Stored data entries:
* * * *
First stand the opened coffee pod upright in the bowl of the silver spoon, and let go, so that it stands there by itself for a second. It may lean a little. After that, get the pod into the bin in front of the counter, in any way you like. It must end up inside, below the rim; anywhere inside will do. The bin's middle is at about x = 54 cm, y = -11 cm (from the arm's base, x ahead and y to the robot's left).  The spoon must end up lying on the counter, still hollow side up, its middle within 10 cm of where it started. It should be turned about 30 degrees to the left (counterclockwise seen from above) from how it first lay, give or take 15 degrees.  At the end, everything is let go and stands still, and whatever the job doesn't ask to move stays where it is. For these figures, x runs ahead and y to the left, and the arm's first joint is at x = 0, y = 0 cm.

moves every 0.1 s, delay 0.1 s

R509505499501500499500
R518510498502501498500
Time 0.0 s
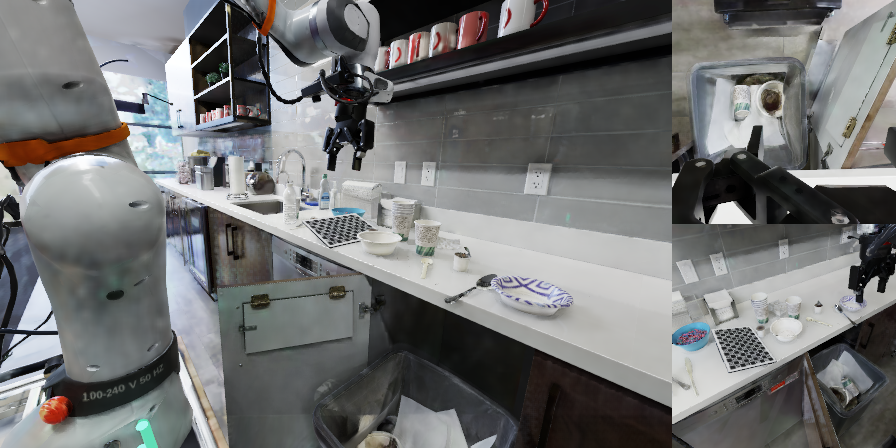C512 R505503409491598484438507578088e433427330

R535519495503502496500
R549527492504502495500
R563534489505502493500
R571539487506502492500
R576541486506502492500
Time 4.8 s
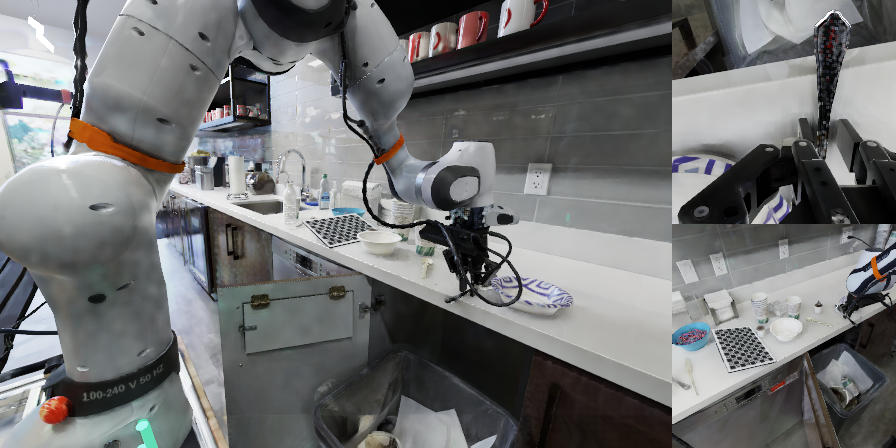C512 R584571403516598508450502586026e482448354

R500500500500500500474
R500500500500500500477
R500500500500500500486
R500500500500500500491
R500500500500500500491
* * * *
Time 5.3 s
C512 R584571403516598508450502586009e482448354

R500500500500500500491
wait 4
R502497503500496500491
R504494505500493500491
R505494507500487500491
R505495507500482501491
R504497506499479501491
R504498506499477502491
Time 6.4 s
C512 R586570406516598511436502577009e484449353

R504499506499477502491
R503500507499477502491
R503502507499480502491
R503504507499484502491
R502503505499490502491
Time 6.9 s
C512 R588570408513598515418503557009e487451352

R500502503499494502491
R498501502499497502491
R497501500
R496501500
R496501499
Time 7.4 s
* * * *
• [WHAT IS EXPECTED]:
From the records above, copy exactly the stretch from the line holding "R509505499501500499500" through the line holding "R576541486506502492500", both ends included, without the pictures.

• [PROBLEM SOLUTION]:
R509505499501500499500
R518510498502501498500
Time 0.0 s
C512 R505503409491598484438507578088e433427330

R535519495503502496500
R549527492504502495500
R563534489505502493500
R571539487506502492500
R576541486506502492500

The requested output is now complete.